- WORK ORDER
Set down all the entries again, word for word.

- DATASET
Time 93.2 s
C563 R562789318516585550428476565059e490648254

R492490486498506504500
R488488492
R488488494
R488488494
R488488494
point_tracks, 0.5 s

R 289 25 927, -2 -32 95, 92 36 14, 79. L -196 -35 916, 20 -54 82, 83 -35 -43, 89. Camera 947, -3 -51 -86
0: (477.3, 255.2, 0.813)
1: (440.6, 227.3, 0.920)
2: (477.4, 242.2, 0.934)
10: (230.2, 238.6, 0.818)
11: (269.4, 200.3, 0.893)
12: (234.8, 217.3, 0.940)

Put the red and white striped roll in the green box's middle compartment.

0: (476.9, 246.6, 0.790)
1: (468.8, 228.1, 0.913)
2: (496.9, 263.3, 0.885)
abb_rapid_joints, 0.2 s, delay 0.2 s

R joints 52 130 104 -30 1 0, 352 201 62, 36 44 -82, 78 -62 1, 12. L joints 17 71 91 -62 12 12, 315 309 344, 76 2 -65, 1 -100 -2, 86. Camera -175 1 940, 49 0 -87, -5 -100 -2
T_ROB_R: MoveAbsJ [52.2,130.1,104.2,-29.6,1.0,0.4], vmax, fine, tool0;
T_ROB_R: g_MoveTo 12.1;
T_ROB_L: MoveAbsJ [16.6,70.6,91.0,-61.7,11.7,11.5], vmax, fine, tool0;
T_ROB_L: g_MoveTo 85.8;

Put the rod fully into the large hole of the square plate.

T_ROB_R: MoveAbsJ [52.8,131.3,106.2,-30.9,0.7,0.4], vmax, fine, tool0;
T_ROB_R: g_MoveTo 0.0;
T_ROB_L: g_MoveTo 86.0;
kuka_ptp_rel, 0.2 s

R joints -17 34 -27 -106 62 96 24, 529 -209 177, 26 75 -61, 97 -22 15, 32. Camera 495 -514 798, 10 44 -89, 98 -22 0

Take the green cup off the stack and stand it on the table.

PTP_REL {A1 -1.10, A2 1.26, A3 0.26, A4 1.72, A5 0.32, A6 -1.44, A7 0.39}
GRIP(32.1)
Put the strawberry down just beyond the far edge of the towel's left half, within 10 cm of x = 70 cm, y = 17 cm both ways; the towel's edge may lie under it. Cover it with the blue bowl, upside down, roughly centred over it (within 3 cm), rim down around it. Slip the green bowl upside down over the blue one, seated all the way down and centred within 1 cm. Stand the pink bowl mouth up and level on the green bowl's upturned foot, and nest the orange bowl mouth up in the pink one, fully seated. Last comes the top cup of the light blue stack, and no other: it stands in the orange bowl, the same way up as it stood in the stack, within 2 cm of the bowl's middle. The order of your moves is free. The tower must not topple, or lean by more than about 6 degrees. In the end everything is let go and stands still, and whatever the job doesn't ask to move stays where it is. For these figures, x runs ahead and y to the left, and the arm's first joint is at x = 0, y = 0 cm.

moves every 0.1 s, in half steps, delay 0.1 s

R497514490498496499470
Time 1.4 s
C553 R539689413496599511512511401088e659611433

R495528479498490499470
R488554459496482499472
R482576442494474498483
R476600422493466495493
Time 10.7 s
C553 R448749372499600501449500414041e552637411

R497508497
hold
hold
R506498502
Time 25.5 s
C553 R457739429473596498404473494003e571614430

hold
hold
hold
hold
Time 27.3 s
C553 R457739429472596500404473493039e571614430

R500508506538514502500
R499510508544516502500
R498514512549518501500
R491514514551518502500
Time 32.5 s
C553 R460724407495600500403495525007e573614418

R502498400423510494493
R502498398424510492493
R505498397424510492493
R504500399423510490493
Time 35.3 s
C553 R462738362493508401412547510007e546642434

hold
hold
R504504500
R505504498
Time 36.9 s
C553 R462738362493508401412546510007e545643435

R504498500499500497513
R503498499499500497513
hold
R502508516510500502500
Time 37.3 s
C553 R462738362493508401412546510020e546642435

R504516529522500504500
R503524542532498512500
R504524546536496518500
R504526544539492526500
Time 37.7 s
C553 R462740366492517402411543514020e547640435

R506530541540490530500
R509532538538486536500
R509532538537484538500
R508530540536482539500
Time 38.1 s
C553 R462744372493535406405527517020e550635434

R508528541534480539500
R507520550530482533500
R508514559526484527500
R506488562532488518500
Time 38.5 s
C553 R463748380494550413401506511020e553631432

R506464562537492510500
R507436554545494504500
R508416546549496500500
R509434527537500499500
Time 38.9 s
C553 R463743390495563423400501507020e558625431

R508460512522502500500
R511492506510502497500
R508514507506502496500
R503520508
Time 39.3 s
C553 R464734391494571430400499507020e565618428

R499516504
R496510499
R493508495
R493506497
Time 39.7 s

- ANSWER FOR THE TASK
Time 93.2 s
C563 R562789318516585550428476565059e490648254

R492490486498506504500
R488488492
R488488494
R488488494
R488488494
point_tracks, 0.5 s

R 289 25 927, -2 -32 95, 92 36 14, 79. L -196 -35 916, 20 -54 82, 83 -35 -43, 89. Camera 947, -3 -51 -86
0: (477.3, 255.2, 0.813)
1: (440.6, 227.3, 0.920)
2: (477.4, 242.2, 0.934)
10: (230.2, 238.6, 0.818)
11: (269.4, 200.3, 0.893)
12: (234.8, 217.3, 0.940)

Put the red and white striped roll in the green box's middle compartment.

0: (476.9, 246.6, 0.790)
1: (468.8, 228.1, 0.913)
2: (496.9, 263.3, 0.885)
abb_rapid_joints, 0.2 s, delay 0.2 s

R joints 52 130 104 -30 1 0, 352 201 62, 36 44 -82, 78 -62 1, 12. L joints 17 71 91 -62 12 12, 315 309 344, 76 2 -65, 1 -100 -2, 86. Camera -175 1 940, 49 0 -87, -5 -100 -2
T_ROB_R: MoveAbsJ [52.2,130.1,104.2,-29.6,1.0,0.4], vmax, fine, tool0;
T_ROB_R: g_MoveTo 12.1;
T_ROB_L: MoveAbsJ [16.6,70.6,91.0,-61.7,11.7,11.5], vmax, fine, tool0;
T_ROB_L: g_MoveTo 85.8;

Put the rod fully into the large hole of the square plate.

T_ROB_R: MoveAbsJ [52.8,131.3,106.2,-30.9,0.7,0.4], vmax, fine, tool0;
T_ROB_R: g_MoveTo 0.0;
T_ROB_L: g_MoveTo 86.0;
kuka_ptp_rel, 0.2 s

R joints -17 34 -27 -106 62 96 24, 529 -209 177, 26 75 -61, 97 -22 15, 32. Camera 495 -514 798, 10 44 -89, 98 -22 0

Take the green cup off the stack and stand it on the table.

PTP_REL {A1 -1.10, A2 1.26, A3 0.26, A4 1.72, A5 0.32, A6 -1.44, A7 0.39}
GRIP(32.1)
Put the strawberry down just beyond the far edge of the towel's left half, within 10 cm of x = 70 cm, y = 17 cm both ways; the towel's edge may lie under it. Cover it with the blue bowl, upside down, roughly centred over it (within 3 cm), rim down around it. Slip the green bowl upside down over the blue one, seated all the way down and centred within 1 cm. Stand the pink bowl mouth up and level on the green bowl's upturned foot, and nest the orange bowl mouth up in the pink one, fully seated. Last comes the top cup of the light blue stack, and no other: it stands in the orange bowl, the same way up as it stood in the stack, within 2 cm of the bowl's middle. The order of your moves is free. The tower must not topple, or lean by more than about 6 degrees. In the end everything is let go and stands still, and whatever the job doesn't ask to move stays where it is. For these figures, x runs ahead and y to the left, and the arm's first joint is at x = 0, y = 0 cm.

moves every 0.1 s, in half steps, delay 0.1 s

R497514490498496499470
Time 1.4 s
C553 R539689413496599511512511401088e659611433

R495528479498490499470
R488554459496482499472
R482576442494474498483
R476600422493466495493
Time 10.7 s
C553 R448749372499600501449500414041e552637411

R497508497
hold
hold
R506498502
Time 25.5 s
C553 R457739429473596498404473494003e571614430

hold
hold
hold
hold
Time 27.3 s
C553 R457739429472596500404473493039e571614430

R500508506538514502500
R499510508544516502500
R498514512549518501500
R491514514551518502500
Time 32.5 s
C553 R460724407495600500403495525007e573614418

R502498400423510494493
R502498398424510492493
R505498397424510492493
R504500399423510490493
Time 35.3 s
C553 R462738362493508401412547510007e546642434

hold
hold
R504504500
R505504498
Time 36.9 s
C553 R462738362493508401412546510007e545643435

R504498500499500497513
R503498499499500497513
hold
R502508516510500502500
Time 37.3 s
C553 R462738362493508401412546510020e546642435

R504516529522500504500
R503524542532498512500
R504524546536496518500
R504526544539492526500
Time 37.7 s
C553 R462740366492517402411543514020e547640435

R506530541540490530500
R509532538538486536500
R509532538537484538500
R508530540536482539500
Time 38.1 s
C553 R462744372493535406405527517020e550635434

R508528541534480539500
R507520550530482533500
R508514559526484527500
R506488562532488518500
Time 38.5 s
C553 R463748380494550413401506511020e553631432

R506464562537492510500
R507436554545494504500
R508416546549496500500
R509434527537500499500
Time 38.9 s
C553 R463743390495563423400501507020e558625431

R508460512522502500500
R511492506510502497500
R508514507506502496500
R503520508
Time 39.3 s
C553 R464734391494571430400499507020e565618428

R499516504
R496510499
R493508495
R493506497
Time 39.7 s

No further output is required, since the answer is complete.